たどり着いたその家
「・・・ここがそうね・・・」
康太たちは度重なる情報収集の末その家にたどり着いていた。
「ようやく見つけたな天野家。ここがそうなのか確証ないけど」
「たぶんあってるわ。ここ数日この家の子を見てないって言ってたし・・・問題なのは・・・」
「・・・この家の人が生きてるかどうか・・・か・・・」
康太と文は探していたみかの家と思われる天野という表札の掲げられた一軒家にたどり着いていた。
欠落が激しい文の描いた絵のそれと大まかではあるが一致している。周囲の人間の証言から鑑みてもおそらく間違いないだろうと文は確信していた。
今問題なのはこの家の人間が生きているかどうかという話だ。周囲の人間の意見を参考にしているために正直生死不明に近い状態である。
康太と文は互いに視線を合わせて同時に索敵の魔術を発動する。建物の中の状態を確認することで中に人がいるかどうかを確認しようとしたのだ。
生きていたとしても死んでいたとしても、人の有無を把握する第一歩としては索敵は間違ってはいないだろう。

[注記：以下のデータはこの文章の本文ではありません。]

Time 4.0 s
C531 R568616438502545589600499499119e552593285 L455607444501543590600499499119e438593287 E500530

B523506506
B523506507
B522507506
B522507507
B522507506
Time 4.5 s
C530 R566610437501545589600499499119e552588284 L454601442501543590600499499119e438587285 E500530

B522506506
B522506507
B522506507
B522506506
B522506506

いきなり鍵開けの魔術で中に侵入して遭遇するよりは精神衛生上まだよいと思ったのだ。死体を見たとしても、生きていた家族にばったり会ったとしても。
康太と文が索敵を初めて数十秒、家の隅々までしっかりと索敵を終えた二人だが、その表情は芳しくない。
結果から言えば家の中には誰もいなかったのだ。日曜日ももうすぐ夕方になろうというころ、日が傾きそろそろ帰宅している時間でもおかしくないというのにこの家の中には誰もいない。
康太と文はこの状況を説明できる条件を考え始めていた。
「どう思う?」
「いくつか可能性があるな。そっちも考え付いてるだろ?」
康太も文もある程度想定はできていた。最悪の想定からまだましだと思えるようなものまで多種多様である。

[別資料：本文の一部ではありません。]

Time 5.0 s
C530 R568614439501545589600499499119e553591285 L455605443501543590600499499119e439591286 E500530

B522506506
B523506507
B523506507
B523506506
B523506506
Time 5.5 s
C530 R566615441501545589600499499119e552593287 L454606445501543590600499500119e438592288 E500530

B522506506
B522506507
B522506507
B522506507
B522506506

この後どうするかを決めるためにも互いに意見を交換しておいて損はないだろう。
「じゃあ一つずつ言ってきましょうか・・・二人はすでに死んでいてどこか別の場所に遺棄されている」
「可能性としてはあり得るけど、それならさっきの時点でみかだけじゃなくてその家族も最近見ないってことにならないか?二人は生きていてみかを探しに行っているとか」
「娘がいなくなっているっていうことに気が付いているのに警察を呼ばないのは不自然ね。二人は生きていて、日常生活に支障がない程度の暗示をかけられている・・・例えば娘はどこかに留学してるとかいって家にいないのが当たり前の状況を作り出しているとか」
「一番あり得そうなパターンだな・・・家にいなくても不自然じゃない、なおかつ日常生活も送れる。両親にそういう暗示をかけてちょっと書類をごまかせばうまくだませる・・・じゃあ今二人がいないのはただ出かけてるか、仕事中かってところか」
「そのどちらなのかはちょっとわからないわね・・・とりあえずもう少し待ってみましょ。それで帰ってこなかったら・・・」
日曜日でも仕事があるような職種は往々にしてあるものだ。人を相手にするような仕事もそうだがインフラ関係の仕事も基本的に曜日というものは関係なくなってくる。

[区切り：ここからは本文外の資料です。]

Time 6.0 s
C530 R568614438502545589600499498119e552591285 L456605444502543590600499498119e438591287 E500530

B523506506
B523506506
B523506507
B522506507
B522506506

みかの両親二人ともそういった仕事についているかはわからないが、両親が日曜日に同時に家にいなくても別段不思議なところはない。
問題は日曜日の夜になっても家に帰ってこない場合だ。さすがに一日の終わりに家にいないという状況は少々特殊な仕事である可能性が高くなる。
片方だけ帰ってこないというだけならば仕事の都合ということも考えられたが、両親が二人とも帰ってこないとなると話が変わってくる。
「ひとまず家の場所だけはメモっておくぞ。この場所にはまた来るかもしれないからな」
「みかちゃんの家がわかっただけでも十分収穫はあったってことになるものね・・・必要とあらば別の日に改めて確認しに来てもいいし」
「数回確認してそれでも毎回いなかったら・・・さすがに覚悟しなきゃいけないかもな・・・そうなったら・・・」
康太は本当に最悪の事態を想定しつつあった。今日文と康太がやってきたのはみかにあってすぐに事情を察したからでもある。
彼女が魔術師グループに攫われてからどれほどの時間が経過したのか二人は知らないが、少なくとも数日という時間が経過しているのは間違いない。
そうしている間に両親が平常通りの生活を送っていたとしても何の不思議もない。そういった暗示をかけられている可能性だってあるのだから。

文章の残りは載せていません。